Folha - Como ocorreu o estalo de aplicar o eletrospray a proteínas?
Fenn -
Isso começou há muitos anos, quando eu me interessei pelos chamados jatos livres supersônicos, gerados por vazamentos de gás num sistema de vácuo. Em 1968, saiu um trabalho que propunha como medir as massas de moléculas de polímeros pondo-as na fase gasosa. Bem, [o pesquisador] publicou um trabalho, mas seus resultados no laboratório não persuadiram as pessoas de que ele estava certo. Alguém me mostrou esse trabalho quando eu estava em Yale, e eu vi qual era o problema -ele não entendia a natureza dos vazamentos no sistema de vácuo, e eu entendi.
Começamos a fazer experimentos, e eles funcionaram. Em 1983 publicamos o primeiro trabalho. Quatro anos mais tarde, trabalhamos com proteínas, e foi aí que, dizem alguns, começou a revolução do eletrospray.
O campo tem crescido a uma velocidade de tirar o fôlego, e é difícil acompanhar. Não sei como estão as coisas no momento, estou tão confuso que [risos" nem sei quem sou, nem onde estou.

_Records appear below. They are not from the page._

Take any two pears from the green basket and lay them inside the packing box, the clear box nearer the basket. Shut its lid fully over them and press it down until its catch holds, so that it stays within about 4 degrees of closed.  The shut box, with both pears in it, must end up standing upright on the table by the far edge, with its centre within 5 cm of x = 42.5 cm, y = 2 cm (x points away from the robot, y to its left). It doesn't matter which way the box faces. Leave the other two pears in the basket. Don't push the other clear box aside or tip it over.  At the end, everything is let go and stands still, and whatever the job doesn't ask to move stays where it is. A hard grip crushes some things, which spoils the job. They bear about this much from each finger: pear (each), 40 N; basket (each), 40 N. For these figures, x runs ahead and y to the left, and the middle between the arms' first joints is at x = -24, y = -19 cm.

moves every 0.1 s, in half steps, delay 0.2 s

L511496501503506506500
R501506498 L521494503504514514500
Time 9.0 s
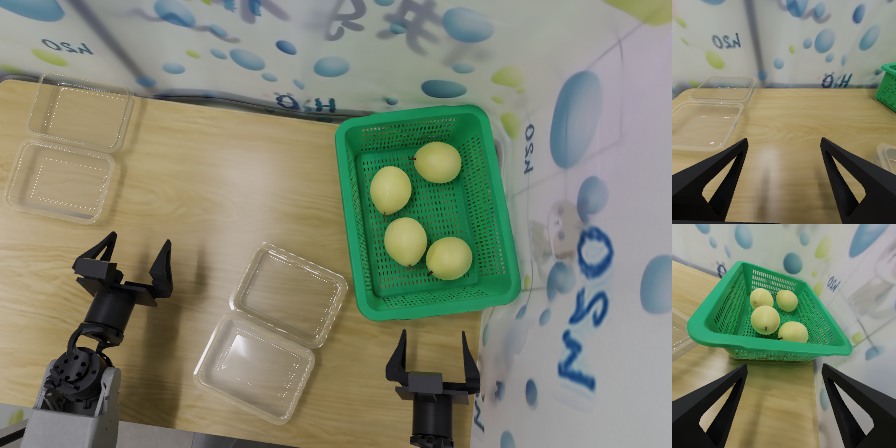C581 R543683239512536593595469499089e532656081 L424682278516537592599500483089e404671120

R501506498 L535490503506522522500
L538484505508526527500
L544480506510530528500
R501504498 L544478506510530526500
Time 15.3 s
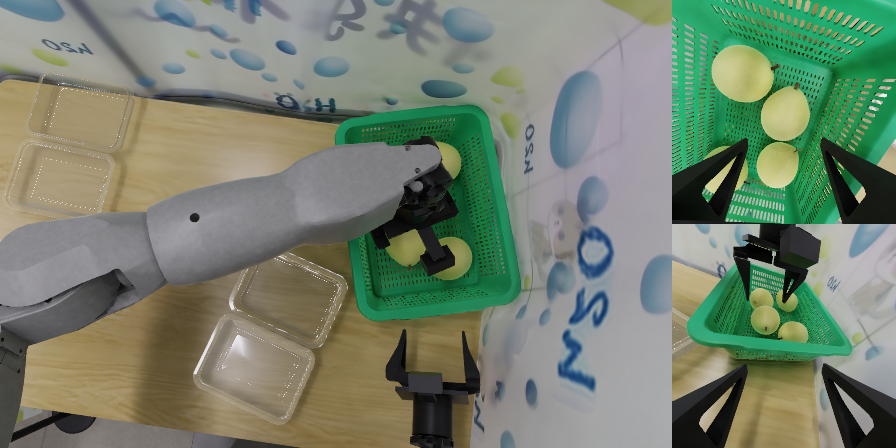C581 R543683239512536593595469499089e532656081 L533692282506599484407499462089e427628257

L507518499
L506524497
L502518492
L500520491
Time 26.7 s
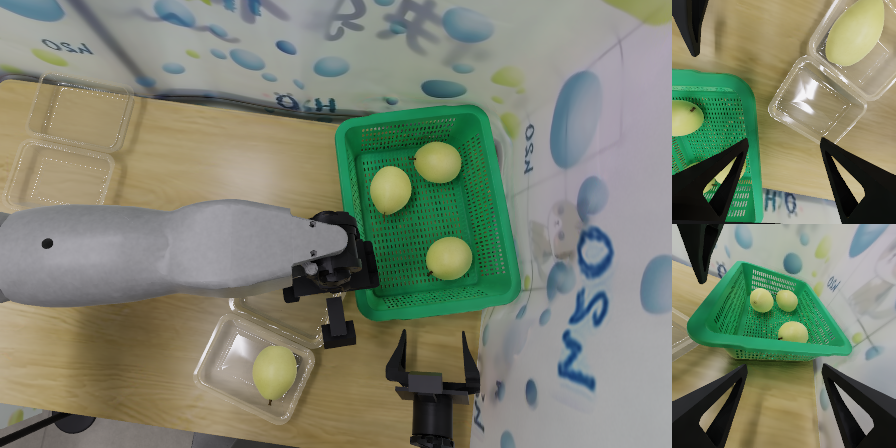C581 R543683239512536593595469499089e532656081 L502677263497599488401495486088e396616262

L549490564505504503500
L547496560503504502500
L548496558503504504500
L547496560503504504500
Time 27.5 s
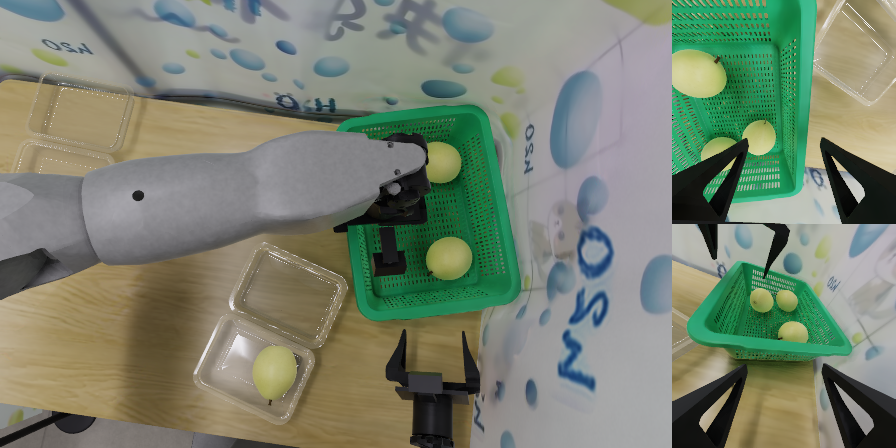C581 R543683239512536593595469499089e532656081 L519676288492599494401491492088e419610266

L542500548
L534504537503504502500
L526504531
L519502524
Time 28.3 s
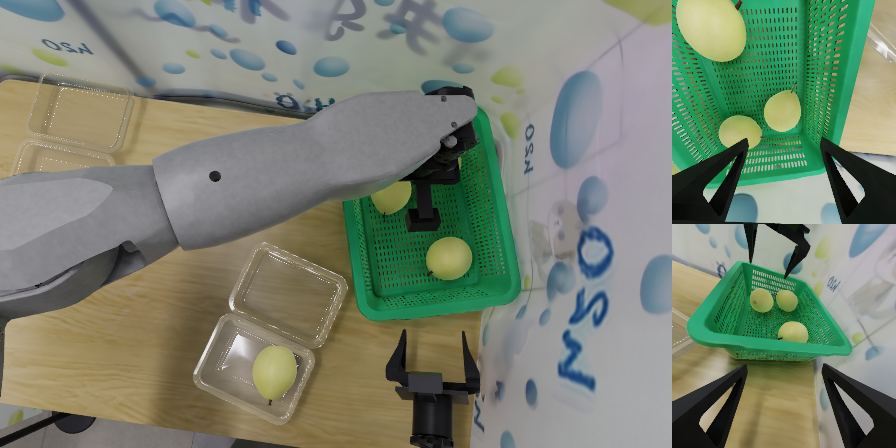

Folha - O prêmio foi para ferramentas de pesquisa. O sr. vê o desenvolvimento de ferramentas, em lugar de teorias, como uma tendência em ciências?
Fenn -
Muitos dizem que toda grande invenção em ciência deriva do desenvolvimento de uma nova ferramenta. Certamente é verdade em ciência experimental. A ciência teórica é menos guiada por ferramentas, mas o que eles pensam não tem muito sentido até que seja comprovado por uma demonstração experimental.
A idéia de átomo foi desenvolvida pelos gregos, mas só dois séculos atrás os átomos foram identificados, caracterizados, e então começaram a fazer algum sentido. Não sei, posso não estar falando coisa com coisa. As ferramentas e técnicas têm empurrado o avanço da ciência. Veja o telescópio: Galileu inventou o telescópio, e veja o que aconteceu!